How to train the memory for numbers: Binary Digits
Hier geht es darum, sich so viele Binärzahlen, also 0 und 1, wie möglich einzuprägen. Bei der ersten Disziplin gibt es 5 Minuten als Zeitvorgabe und eine Wiedergabezeit von 15 Minuten. Um die Sache für den Anfang zu erleichtern, gibt es je nach Trainingsstand verschiedene Level. Es geht los mit 30 Ziffern und steigert sich dann auf 60, 90 usw.. Eine genaue Einteilung findest du weiter unten.

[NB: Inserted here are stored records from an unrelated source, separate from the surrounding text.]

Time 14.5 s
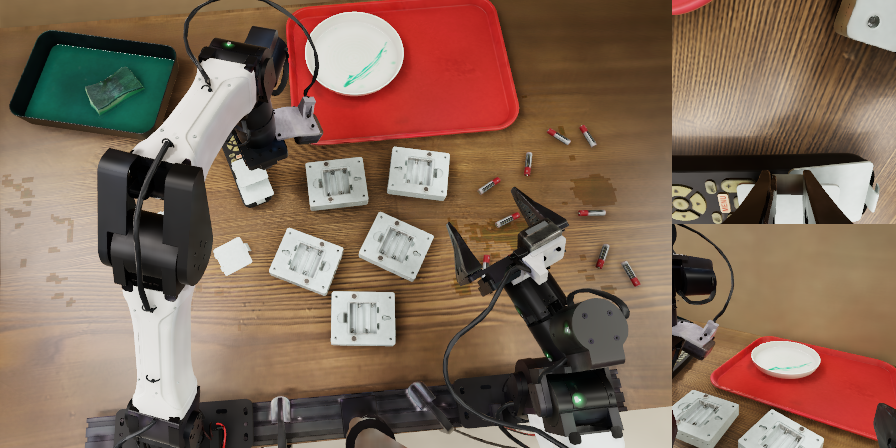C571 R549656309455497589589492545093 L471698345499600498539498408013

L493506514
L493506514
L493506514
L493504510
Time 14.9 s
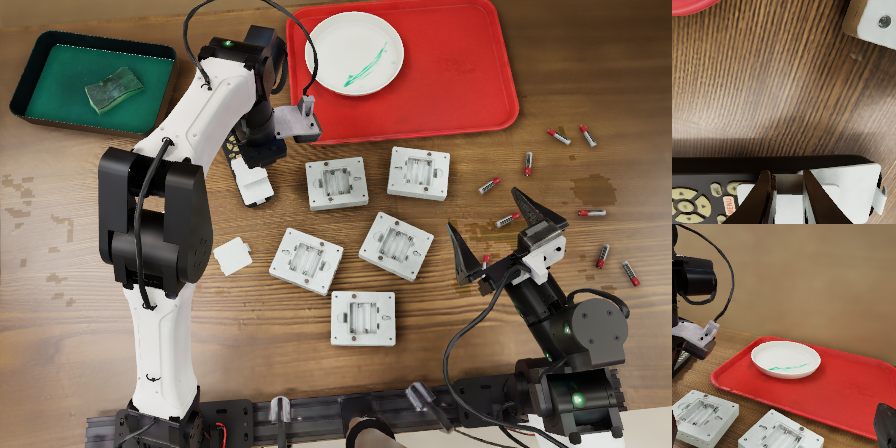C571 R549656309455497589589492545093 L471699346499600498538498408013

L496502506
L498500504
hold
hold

The evaluation is based on competition rules: if you make an error within one row (or if you omit a row), you will only get half of the points for this row. Example: If you have to recall 30 digits and 29 digits are correct, you will get 15 master points.
If there are 2 or more wrong digits in a row, you will unfortunately get no championship points at all.
For the advanced levels or those who participate in the championships, there is also the discipline binary digits - 30 minutes. This discipline is part of the German Memory Championship and the World Memory Championship.